У Гущина ныло всё тело, а к коже на шее было больно прикоснуться.
– Сгорел? – сочувственно спросил Зинченко, осторожно трогая кончиками пальцем собственное плечо.
– Есть немного. Вы тоже, я смотрю.
– Идиоты мы потому что, надо было у мамы платки какие-то на шею попросить.
– А есть чем намазать?
– Покажи, – Гущин наклонился, и Зинченко внимательно осмотрел его шею. – Давай пока просто холодный компресс. Сейчас сделаю. Мам, тряпки чистые где у тебя?

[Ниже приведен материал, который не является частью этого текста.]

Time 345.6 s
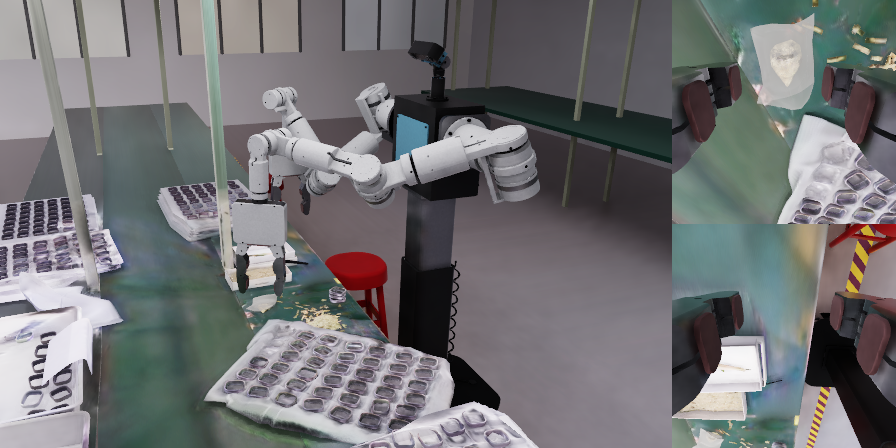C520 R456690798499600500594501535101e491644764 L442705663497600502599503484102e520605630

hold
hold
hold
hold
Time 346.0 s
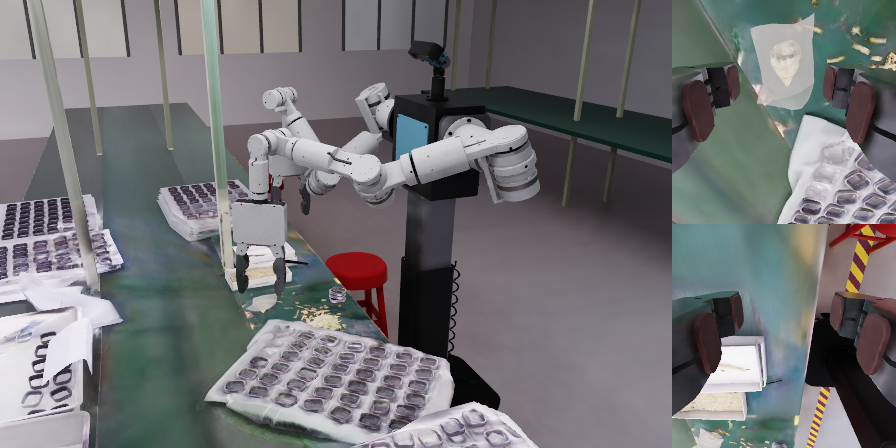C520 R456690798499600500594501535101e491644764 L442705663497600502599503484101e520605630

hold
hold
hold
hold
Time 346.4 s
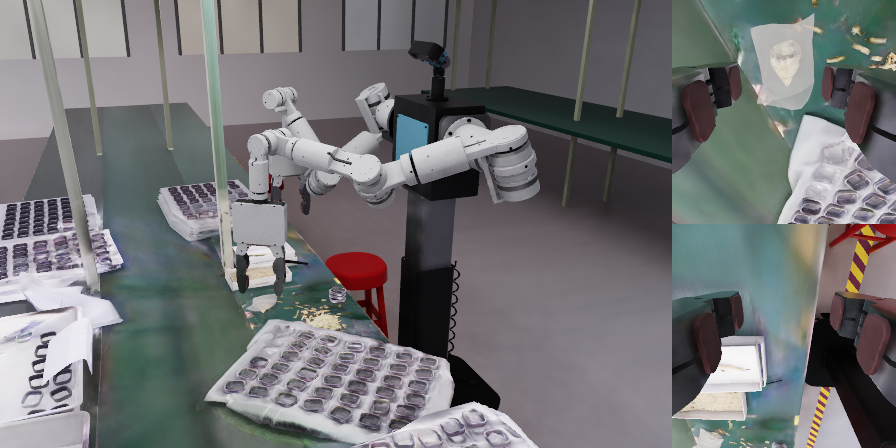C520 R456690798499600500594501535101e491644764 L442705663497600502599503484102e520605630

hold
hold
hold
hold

– На веранде пакет! – донеслось из дома.
– А пластыри?
– А что, ты поранился?
– Нет!
– Лёша поранился?
– Никто не поранился! Пластыри где?
– Сейчас принесу!
Зинченко притащил большой пакет, выбрал несколько белых тряпочек, явно бывших когда-то постельным бельём, тщательно намочил ледяной водой из колодца, слегка отжал и велел Гущину снять рубашку. Приложил компресс к шее наподобие плотно прилегающего высокого воротника, расправил на плечах и ещё раз прогладил влажную ткань пальцами, прижимая её к горячей коже, от чего Гущин едва не замурлыкал. Закрепив углы компресса кусочками пластыря, он намочил и отжал следующую порцию тряпок, снял футболку, повернулся к Гущину спиной и слегка наклонил голову. По его шее, там, где начинали отрастать подбритые машинкой после стрижки волоски, ползла крохотная зелёная букашка. Сбивать её с командирской шеи щелчком Гущин не решился, прихлопнуть тоже было нельзя: он знал, как ощущается даже лёгкий шлепок по обожжённой коже.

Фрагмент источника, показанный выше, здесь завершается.